Proof requests must guard against replay attacks, where an old proof is reused. Mitigations include:

• Nonces: Incorporating a unique, time-bound challenge (nonce) from the verifier into the proof request.
• Timestamps: Binding the proof to a specific time window or block height.
• Revocation Checks: The request should mandate a check against a revocation registry to ensure the prover's credential is still valid.

Understanding the threat model is essential. Key trust assumptions include:

• Honest Verifier: Most ZK protocols assume the verifier follows the protocol but may be curious (Honest-Verifier Zero-Knowledge).
• Secure Hardware: The prover's environment must be trusted to not leak secret inputs during proof generation.
• Oracle Reliability: If the proof depends on external data (e.g., a price feed), the security of those oracles becomes critical.

Security failures often occur in implementation, not theory. Risks to manage:

• Side-Channel Attacks: Proof generation time or power consumption could leak secrets.
• Malicious Inputs: Verifiers must validate that the proof's public inputs conform to expected ranges and formats.
• Gas Limits & DoS: On-chain verification must be gas-efficient to prevent denial-of-service via expensive proof requests.

The entity, typically an end-user, that receives and stores Verifiable Credentials from Issuers and presents them in response to Proof Requests. The holder controls a cryptographic wallet (e.g., a digital identity wallet) that manages their private keys and credentials.

• Key Role: Maintains sovereignty over their data, choosing what to share and with whom.
• Interaction: Receives a Proof Request from a Verifier and selectively discloses credentials.

The entity that requests and validates proof from a Holder. The Verifier creates and sends the Proof Request, specifying the required credentials or claims.
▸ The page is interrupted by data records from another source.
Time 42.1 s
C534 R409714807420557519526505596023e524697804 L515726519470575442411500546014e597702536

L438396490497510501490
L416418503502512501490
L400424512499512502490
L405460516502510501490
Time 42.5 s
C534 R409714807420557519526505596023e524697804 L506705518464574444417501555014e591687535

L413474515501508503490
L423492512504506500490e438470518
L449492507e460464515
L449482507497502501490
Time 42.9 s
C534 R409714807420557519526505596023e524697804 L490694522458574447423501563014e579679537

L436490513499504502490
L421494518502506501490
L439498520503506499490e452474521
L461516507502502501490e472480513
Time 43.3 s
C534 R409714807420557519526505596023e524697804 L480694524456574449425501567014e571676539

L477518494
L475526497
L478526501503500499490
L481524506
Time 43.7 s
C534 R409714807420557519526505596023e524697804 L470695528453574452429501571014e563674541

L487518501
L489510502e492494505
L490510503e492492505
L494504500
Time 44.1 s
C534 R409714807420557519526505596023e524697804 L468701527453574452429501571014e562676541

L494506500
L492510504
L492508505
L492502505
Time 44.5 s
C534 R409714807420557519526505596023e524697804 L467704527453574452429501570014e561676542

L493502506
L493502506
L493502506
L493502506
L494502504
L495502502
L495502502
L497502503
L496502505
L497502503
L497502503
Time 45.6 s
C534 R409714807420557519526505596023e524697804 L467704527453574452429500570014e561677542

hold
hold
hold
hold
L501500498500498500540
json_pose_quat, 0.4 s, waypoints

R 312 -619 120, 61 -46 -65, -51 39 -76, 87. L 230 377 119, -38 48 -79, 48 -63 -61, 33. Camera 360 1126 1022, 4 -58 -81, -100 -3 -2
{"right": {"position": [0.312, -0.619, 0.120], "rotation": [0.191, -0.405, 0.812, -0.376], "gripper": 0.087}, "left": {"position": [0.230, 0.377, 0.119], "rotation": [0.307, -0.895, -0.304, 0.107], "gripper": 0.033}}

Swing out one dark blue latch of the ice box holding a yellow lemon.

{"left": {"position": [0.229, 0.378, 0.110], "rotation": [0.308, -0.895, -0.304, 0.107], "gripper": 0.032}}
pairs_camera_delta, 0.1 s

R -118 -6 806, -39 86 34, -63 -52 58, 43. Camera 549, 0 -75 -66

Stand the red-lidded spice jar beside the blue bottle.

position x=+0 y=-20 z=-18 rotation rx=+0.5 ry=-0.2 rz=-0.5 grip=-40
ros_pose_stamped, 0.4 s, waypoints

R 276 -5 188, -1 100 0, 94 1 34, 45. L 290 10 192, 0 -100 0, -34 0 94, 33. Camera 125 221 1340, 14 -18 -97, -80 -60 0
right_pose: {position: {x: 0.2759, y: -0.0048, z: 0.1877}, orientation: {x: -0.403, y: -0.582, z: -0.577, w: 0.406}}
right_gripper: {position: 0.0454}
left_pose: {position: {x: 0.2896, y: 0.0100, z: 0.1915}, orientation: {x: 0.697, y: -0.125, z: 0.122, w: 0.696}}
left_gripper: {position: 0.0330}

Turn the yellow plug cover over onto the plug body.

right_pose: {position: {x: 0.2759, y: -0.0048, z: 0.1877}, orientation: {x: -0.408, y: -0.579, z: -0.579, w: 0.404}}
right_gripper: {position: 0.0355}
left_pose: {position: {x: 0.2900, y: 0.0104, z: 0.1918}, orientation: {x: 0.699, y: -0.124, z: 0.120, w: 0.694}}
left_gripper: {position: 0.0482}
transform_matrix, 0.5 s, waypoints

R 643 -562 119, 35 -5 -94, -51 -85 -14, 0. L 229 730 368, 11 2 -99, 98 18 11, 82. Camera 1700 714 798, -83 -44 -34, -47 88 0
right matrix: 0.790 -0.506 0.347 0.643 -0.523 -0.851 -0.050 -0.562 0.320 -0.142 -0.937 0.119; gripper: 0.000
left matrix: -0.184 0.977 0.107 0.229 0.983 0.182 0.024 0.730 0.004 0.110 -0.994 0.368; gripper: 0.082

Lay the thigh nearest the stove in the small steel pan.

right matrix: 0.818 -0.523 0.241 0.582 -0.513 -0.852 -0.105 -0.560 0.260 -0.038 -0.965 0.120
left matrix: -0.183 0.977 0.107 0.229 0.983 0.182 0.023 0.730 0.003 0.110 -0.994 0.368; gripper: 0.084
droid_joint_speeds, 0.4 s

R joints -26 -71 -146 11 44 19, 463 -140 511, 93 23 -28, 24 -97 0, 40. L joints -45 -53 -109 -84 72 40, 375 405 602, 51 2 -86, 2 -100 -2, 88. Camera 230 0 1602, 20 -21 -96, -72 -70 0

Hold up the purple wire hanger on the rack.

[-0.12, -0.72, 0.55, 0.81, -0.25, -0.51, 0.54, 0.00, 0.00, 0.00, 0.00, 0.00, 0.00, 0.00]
It then cryptographically verifies the presented proofs.

• Purpose: To establish trust in a Holder's attributes without holding their raw data.
• Example: A decentralized application (dApp) requiring proof of age or a financial institution verifying KYC credentials.

A trusted organization or entity that creates and signs Verifiable Credentials and issues them to Holders. The Issuer's digital signature is the foundation of trust for the entire credential.

• Authority: Acts as the authoritative source for specific claims (e.g., a DMV for driver's licenses).
• On-Chain Role: May publish a DID and credential schema to a blockchain to enable decentralized verification.

A privacy-preserving feature that allows a Holder to reveal only specific claims from a credential or prove a predicate (e.g., 'age > 21') without exposing the underlying data. This is a core capability enabled by the response to a Proof Request.

• Mechanisms: Achieved through zero-knowledge proofs or BBS+ signatures.
• Benefit: Minimizes data exposure and enhances user privacy.